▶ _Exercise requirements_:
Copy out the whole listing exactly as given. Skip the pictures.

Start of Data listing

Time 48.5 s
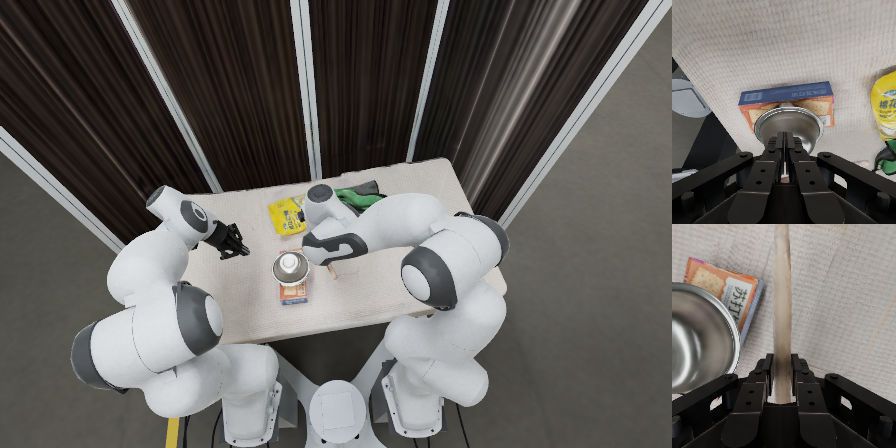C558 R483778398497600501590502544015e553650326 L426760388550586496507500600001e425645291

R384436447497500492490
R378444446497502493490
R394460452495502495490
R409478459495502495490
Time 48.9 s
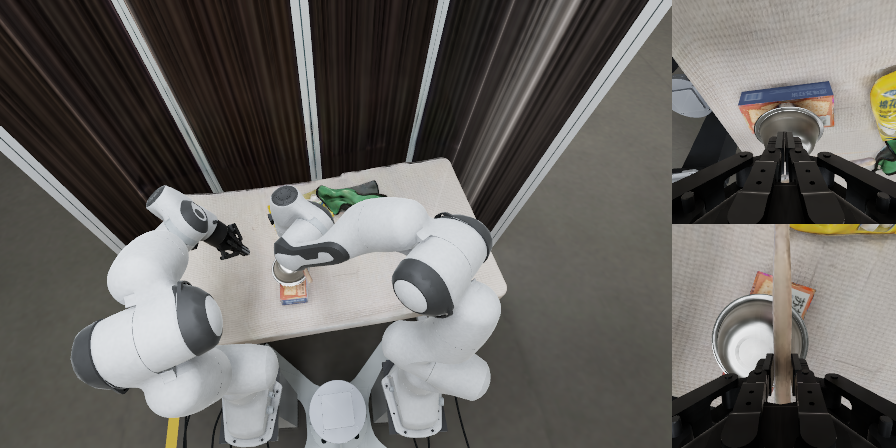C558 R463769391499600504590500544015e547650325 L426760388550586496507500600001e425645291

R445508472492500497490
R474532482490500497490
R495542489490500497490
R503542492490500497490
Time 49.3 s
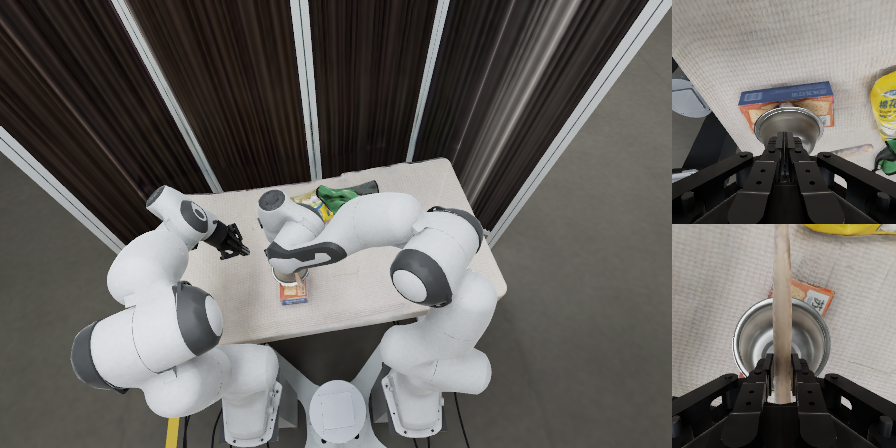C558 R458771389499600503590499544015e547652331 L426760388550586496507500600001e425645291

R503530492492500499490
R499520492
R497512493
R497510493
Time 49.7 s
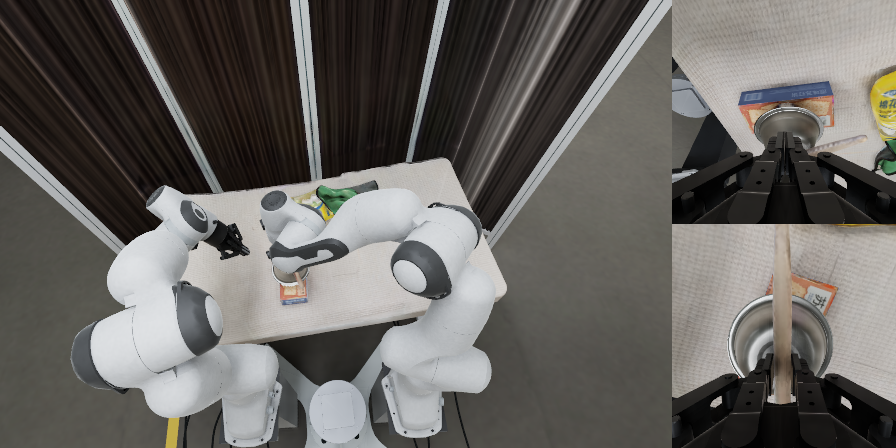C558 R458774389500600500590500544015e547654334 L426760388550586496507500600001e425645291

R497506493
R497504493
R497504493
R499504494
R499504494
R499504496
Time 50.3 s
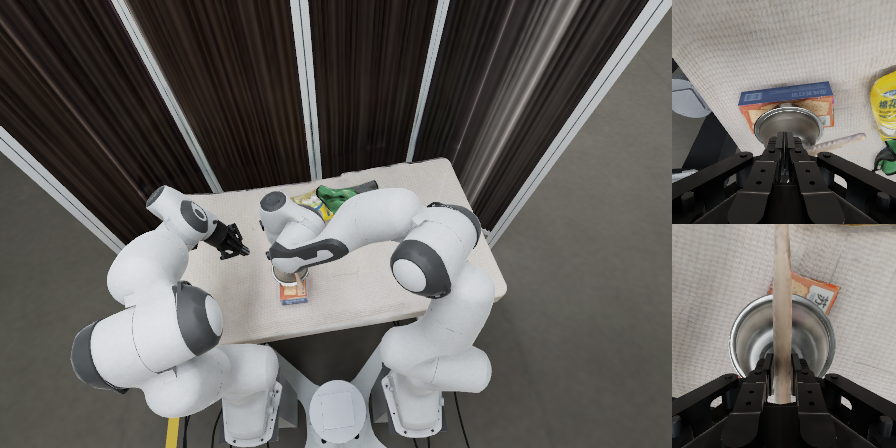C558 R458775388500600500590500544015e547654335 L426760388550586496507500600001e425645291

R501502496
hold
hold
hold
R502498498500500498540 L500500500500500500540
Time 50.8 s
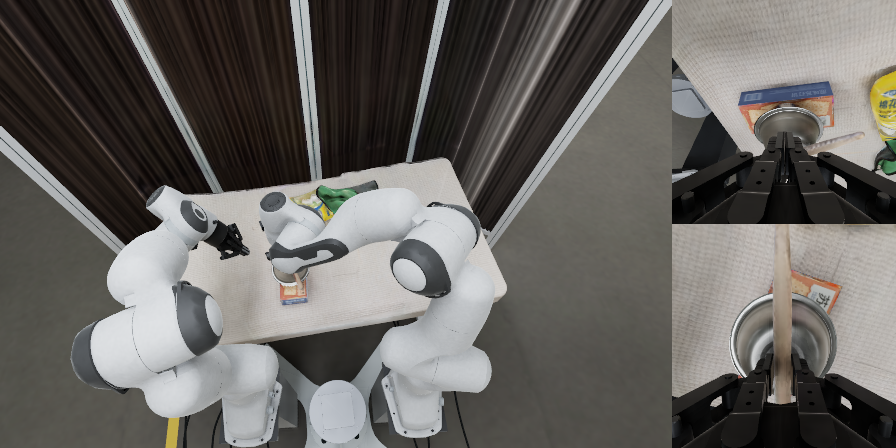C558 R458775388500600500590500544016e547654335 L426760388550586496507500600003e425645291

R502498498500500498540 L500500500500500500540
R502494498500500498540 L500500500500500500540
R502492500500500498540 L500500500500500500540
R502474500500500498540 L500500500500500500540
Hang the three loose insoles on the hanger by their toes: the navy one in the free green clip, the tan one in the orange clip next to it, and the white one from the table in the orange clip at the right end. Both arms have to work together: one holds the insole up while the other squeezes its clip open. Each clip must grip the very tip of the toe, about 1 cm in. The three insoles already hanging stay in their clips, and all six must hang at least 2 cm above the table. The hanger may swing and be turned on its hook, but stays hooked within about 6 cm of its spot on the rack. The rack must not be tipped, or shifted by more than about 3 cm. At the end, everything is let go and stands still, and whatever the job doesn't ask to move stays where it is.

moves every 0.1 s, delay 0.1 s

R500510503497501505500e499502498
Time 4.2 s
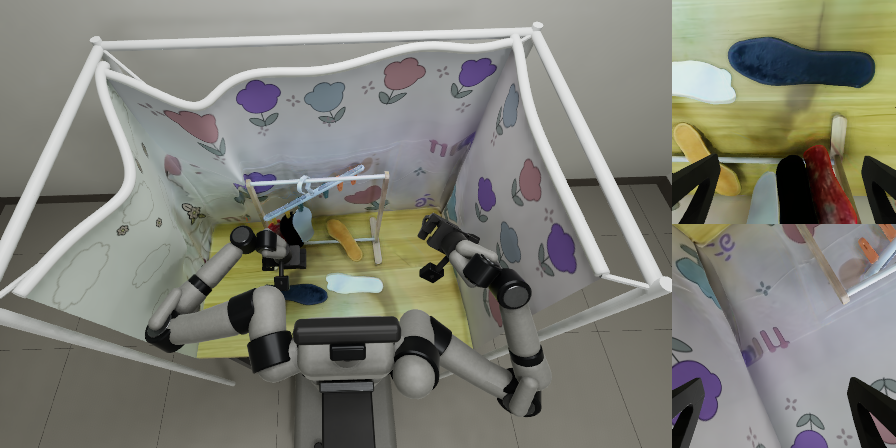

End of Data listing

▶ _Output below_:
Time 48.5 s
C558 R483778398497600501590502544015e553650326 L426760388550586496507500600001e425645291

R384436447497500492490
R378444446497502493490
R394460452495502495490
R409478459495502495490
Time 48.9 s
C558 R463769391499600504590500544015e547650325 L426760388550586496507500600001e425645291

R445508472492500497490
R474532482490500497490
R495542489490500497490
R503542492490500497490
Time 49.3 s
C558 R458771389499600503590499544015e547652331 L426760388550586496507500600001e425645291

R503530492492500499490
R499520492
R497512493
R497510493
Time 49.7 s
C558 R458774389500600500590500544015e547654334 L426760388550586496507500600001e425645291

R497506493
R497504493
R497504493
R499504494
R499504494
R499504496
Time 50.3 s
C558 R458775388500600500590500544015e547654335 L426760388550586496507500600001e425645291

R501502496
hold
hold
hold
R502498498500500498540 L500500500500500500540
Time 50.8 s
C558 R458775388500600500590500544016e547654335 L426760388550586496507500600003e425645291

R502498498500500498540 L500500500500500500540
R502494498500500498540 L500500500500500500540
R502492500500500498540 L500500500500500500540
R502474500500500498540 L500500500500500500540
Hang the three loose insoles on the hanger by their toes: the navy one in the free green clip, the tan one in the orange clip next to it, and the white one from the table in the orange clip at the right end. Both arms have to work together: one holds the insole up while the other squeezes its clip open. Each clip must grip the very tip of the toe, about 1 cm in. The three insoles already hanging stay in their clips, and all six must hang at least 2 cm above the table. The hanger may swing and be turned on its hook, but stays hooked within about 6 cm of its spot on the rack. The rack must not be tipped, or shifted by more than about 3 cm. At the end, everything is let go and stands still, and whatever the job doesn't ask to move stays where it is.

moves every 0.1 s, delay 0.1 s

R500510503497501505500e499502498
Time 4.2 s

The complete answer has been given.